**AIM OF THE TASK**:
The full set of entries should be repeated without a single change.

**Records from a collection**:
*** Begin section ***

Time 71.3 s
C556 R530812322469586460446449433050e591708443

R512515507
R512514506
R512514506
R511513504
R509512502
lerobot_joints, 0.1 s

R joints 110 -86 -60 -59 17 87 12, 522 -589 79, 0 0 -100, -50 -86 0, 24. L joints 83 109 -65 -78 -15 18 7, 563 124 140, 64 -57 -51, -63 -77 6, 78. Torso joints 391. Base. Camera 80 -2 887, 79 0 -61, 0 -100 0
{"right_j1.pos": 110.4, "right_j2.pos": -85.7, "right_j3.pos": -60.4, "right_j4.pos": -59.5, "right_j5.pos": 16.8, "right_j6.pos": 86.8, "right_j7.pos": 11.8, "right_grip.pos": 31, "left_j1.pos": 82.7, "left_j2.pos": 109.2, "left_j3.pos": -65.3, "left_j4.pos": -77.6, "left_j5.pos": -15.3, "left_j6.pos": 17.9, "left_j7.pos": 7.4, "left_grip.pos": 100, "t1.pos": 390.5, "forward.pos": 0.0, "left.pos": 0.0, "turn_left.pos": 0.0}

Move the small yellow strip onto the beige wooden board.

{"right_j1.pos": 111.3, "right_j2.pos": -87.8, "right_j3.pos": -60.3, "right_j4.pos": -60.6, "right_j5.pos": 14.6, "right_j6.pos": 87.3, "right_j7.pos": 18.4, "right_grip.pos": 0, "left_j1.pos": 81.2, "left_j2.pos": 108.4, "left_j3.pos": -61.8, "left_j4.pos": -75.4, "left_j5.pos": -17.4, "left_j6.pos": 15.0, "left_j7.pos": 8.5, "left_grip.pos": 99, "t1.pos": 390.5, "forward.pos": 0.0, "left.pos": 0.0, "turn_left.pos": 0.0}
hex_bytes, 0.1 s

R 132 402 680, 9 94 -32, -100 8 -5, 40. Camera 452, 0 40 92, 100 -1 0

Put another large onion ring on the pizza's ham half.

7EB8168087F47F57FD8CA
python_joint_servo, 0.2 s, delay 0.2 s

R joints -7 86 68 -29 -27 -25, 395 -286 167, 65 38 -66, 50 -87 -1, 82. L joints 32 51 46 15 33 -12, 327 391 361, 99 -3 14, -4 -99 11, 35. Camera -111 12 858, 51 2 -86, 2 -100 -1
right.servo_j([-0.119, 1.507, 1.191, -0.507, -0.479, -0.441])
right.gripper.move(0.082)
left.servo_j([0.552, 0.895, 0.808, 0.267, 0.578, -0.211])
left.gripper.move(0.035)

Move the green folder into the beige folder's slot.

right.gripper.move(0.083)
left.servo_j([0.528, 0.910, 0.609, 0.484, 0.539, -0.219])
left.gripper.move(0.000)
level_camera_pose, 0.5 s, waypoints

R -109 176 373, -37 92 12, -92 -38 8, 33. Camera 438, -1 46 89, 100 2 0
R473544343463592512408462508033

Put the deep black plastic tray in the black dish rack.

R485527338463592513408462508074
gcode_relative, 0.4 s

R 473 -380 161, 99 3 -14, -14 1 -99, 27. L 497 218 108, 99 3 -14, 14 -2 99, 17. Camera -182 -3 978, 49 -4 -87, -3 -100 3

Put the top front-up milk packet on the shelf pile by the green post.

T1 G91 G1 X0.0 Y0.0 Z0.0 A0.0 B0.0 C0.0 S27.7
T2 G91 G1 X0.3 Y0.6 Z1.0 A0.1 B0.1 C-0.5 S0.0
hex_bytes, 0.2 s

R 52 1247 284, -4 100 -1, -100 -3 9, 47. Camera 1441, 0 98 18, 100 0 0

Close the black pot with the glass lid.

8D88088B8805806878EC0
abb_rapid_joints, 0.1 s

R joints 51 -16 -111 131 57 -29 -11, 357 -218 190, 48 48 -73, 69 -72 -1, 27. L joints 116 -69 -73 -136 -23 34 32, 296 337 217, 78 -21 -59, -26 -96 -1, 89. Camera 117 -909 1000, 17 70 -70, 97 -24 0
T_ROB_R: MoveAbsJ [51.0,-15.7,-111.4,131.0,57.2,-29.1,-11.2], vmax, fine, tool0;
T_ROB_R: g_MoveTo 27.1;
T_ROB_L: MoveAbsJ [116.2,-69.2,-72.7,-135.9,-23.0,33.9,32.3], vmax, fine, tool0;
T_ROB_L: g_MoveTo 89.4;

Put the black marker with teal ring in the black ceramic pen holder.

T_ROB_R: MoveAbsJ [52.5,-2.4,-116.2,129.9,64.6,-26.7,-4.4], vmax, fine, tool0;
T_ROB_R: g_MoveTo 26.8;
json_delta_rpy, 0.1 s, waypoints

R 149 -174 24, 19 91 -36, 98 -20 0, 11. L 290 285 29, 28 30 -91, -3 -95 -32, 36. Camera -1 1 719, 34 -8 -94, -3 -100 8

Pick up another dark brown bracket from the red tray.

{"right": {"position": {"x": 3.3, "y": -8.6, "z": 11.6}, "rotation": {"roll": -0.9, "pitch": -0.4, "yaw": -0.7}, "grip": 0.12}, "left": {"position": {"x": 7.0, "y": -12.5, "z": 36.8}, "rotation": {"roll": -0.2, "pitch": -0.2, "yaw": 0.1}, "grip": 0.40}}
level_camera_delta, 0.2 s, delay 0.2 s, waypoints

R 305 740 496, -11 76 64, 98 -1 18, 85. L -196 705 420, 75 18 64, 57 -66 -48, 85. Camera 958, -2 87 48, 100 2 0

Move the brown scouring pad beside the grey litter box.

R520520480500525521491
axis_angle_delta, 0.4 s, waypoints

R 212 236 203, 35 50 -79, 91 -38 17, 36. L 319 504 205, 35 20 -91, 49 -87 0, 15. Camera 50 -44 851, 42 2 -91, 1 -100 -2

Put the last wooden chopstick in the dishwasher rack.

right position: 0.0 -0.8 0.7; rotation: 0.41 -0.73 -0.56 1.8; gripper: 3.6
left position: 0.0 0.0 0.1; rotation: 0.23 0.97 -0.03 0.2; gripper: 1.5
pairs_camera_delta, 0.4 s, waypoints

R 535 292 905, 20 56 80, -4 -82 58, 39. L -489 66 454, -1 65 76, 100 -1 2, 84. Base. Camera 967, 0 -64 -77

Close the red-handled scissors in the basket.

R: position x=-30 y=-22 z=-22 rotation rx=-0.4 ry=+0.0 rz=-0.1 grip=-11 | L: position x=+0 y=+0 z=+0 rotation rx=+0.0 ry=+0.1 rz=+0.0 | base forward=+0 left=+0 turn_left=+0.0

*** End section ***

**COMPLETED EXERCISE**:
Time 71.3 s
C556 R530812322469586460446449433050e591708443

R512515507
R512514506
R512514506
R511513504
R509512502
lerobot_joints, 0.1 s

R joints 110 -86 -60 -59 17 87 12, 522 -589 79, 0 0 -100, -50 -86 0, 24. L joints 83 109 -65 -78 -15 18 7, 563 124 140, 64 -57 -51, -63 -77 6, 78. Torso joints 391. Base. Camera 80 -2 887, 79 0 -61, 0 -100 0
{"right_j1.pos": 110.4, "right_j2.pos": -85.7, "right_j3.pos": -60.4, "right_j4.pos": -59.5, "right_j5.pos": 16.8, "right_j6.pos": 86.8, "right_j7.pos": 11.8, "right_grip.pos": 31, "left_j1.pos": 82.7, "left_j2.pos": 109.2, "left_j3.pos": -65.3, "left_j4.pos": -77.6, "left_j5.pos": -15.3, "left_j6.pos": 17.9, "left_j7.pos": 7.4, "left_grip.pos": 100, "t1.pos": 390.5, "forward.pos": 0.0, "left.pos": 0.0, "turn_left.pos": 0.0}

Move the small yellow strip onto the beige wooden board.

{"right_j1.pos": 111.3, "right_j2.pos": -87.8, "right_j3.pos": -60.3, "right_j4.pos": -60.6, "right_j5.pos": 14.6, "right_j6.pos": 87.3, "right_j7.pos": 18.4, "right_grip.pos": 0, "left_j1.pos": 81.2, "left_j2.pos": 108.4, "left_j3.pos": -61.8, "left_j4.pos": -75.4, "left_j5.pos": -17.4, "left_j6.pos": 15.0, "left_j7.pos": 8.5, "left_grip.pos": 99, "t1.pos": 390.5, "forward.pos": 0.0, "left.pos": 0.0, "turn_left.pos": 0.0}
hex_bytes, 0.1 s

R 132 402 680, 9 94 -32, -100 8 -5, 40. Camera 452, 0 40 92, 100 -1 0

Put another large onion ring on the pizza's ham half.

7EB8168087F47F57FD8CA
python_joint_servo, 0.2 s, delay 0.2 s

R joints -7 86 68 -29 -27 -25, 395 -286 167, 65 38 -66, 50 -87 -1, 82. L joints 32 51 46 15 33 -12, 327 391 361, 99 -3 14, -4 -99 11, 35. Camera -111 12 858, 51 2 -86, 2 -100 -1
right.servo_j([-0.119, 1.507, 1.191, -0.507, -0.479, -0.441])
right.gripper.move(0.082)
left.servo_j([0.552, 0.895, 0.808, 0.267, 0.578, -0.211])
left.gripper.move(0.035)

Move the green folder into the beige folder's slot.

right.gripper.move(0.083)
left.servo_j([0.528, 0.910, 0.609, 0.484, 0.539, -0.219])
left.gripper.move(0.000)
level_camera_pose, 0.5 s, waypoints

R -109 176 373, -37 92 12, -92 -38 8, 33. Camera 438, -1 46 89, 100 2 0
R473544343463592512408462508033

Put the deep black plastic tray in the black dish rack.

R485527338463592513408462508074
gcode_relative, 0.4 s

R 473 -380 161, 99 3 -14, -14 1 -99, 27. L 497 218 108, 99 3 -14, 14 -2 99, 17. Camera -182 -3 978, 49 -4 -87, -3 -100 3

Put the top front-up milk packet on the shelf pile by the green post.

T1 G91 G1 X0.0 Y0.0 Z0.0 A0.0 B0.0 C0.0 S27.7
T2 G91 G1 X0.3 Y0.6 Z1.0 A0.1 B0.1 C-0.5 S0.0
hex_bytes, 0.2 s

R 52 1247 284, -4 100 -1, -100 -3 9, 47. Camera 1441, 0 98 18, 100 0 0

Close the black pot with the glass lid.

8D88088B8805806878EC0
abb_rapid_joints, 0.1 s

R joints 51 -16 -111 131 57 -29 -11, 357 -218 190, 48 48 -73, 69 -72 -1, 27. L joints 116 -69 -73 -136 -23 34 32, 296 337 217, 78 -21 -59, -26 -96 -1, 89. Camera 117 -909 1000, 17 70 -70, 97 -24 0
T_ROB_R: MoveAbsJ [51.0,-15.7,-111.4,131.0,57.2,-29.1,-11.2], vmax, fine, tool0;
T_ROB_R: g_MoveTo 27.1;
T_ROB_L: MoveAbsJ [116.2,-69.2,-72.7,-135.9,-23.0,33.9,32.3], vmax, fine, tool0;
T_ROB_L: g_MoveTo 89.4;

Put the black marker with teal ring in the black ceramic pen holder.

T_ROB_R: MoveAbsJ [52.5,-2.4,-116.2,129.9,64.6,-26.7,-4.4], vmax, fine, tool0;
T_ROB_R: g_MoveTo 26.8;
json_delta_rpy, 0.1 s, waypoints

R 149 -174 24, 19 91 -36, 98 -20 0, 11. L 290 285 29, 28 30 -91, -3 -95 -32, 36. Camera -1 1 719, 34 -8 -94, -3 -100 8

Pick up another dark brown bracket from the red tray.

{"right": {"position": {"x": 3.3, "y": -8.6, "z": 11.6}, "rotation": {"roll": -0.9, "pitch": -0.4, "yaw": -0.7}, "grip": 0.12}, "left": {"position": {"x": 7.0, "y": -12.5, "z": 36.8}, "rotation": {"roll": -0.2, "pitch": -0.2, "yaw": 0.1}, "grip": 0.40}}
level_camera_delta, 0.2 s, delay 0.2 s, waypoints

R 305 740 496, -11 76 64, 98 -1 18, 85. L -196 705 420, 75 18 64, 57 -66 -48, 85. Camera 958, -2 87 48, 100 2 0

Move the brown scouring pad beside the grey litter box.

R520520480500525521491
axis_angle_delta, 0.4 s, waypoints

R 212 236 203, 35 50 -79, 91 -38 17, 36. L 319 504 205, 35 20 -91, 49 -87 0, 15. Camera 50 -44 851, 42 2 -91, 1 -100 -2

Put the last wooden chopstick in the dishwasher rack.

right position: 0.0 -0.8 0.7; rotation: 0.41 -0.73 -0.56 1.8; gripper: 3.6
left position: 0.0 0.0 0.1; rotation: 0.23 0.97 -0.03 0.2; gripper: 1.5
pairs_camera_delta, 0.4 s, waypoints

R 535 292 905, 20 56 80, -4 -82 58, 39. L -489 66 454, -1 65 76, 100 -1 2, 84. Base. Camera 967, 0 -64 -77

Close the red-handled scissors in the basket.

R: position x=-30 y=-22 z=-22 rotation rx=-0.4 ry=+0.0 rz=-0.1 grip=-11 | L: position x=+0 y=+0 z=+0 rotation rx=+0.0 ry=+0.1 rz=+0.0 | base forward=+0 left=+0 turn_left=+0.0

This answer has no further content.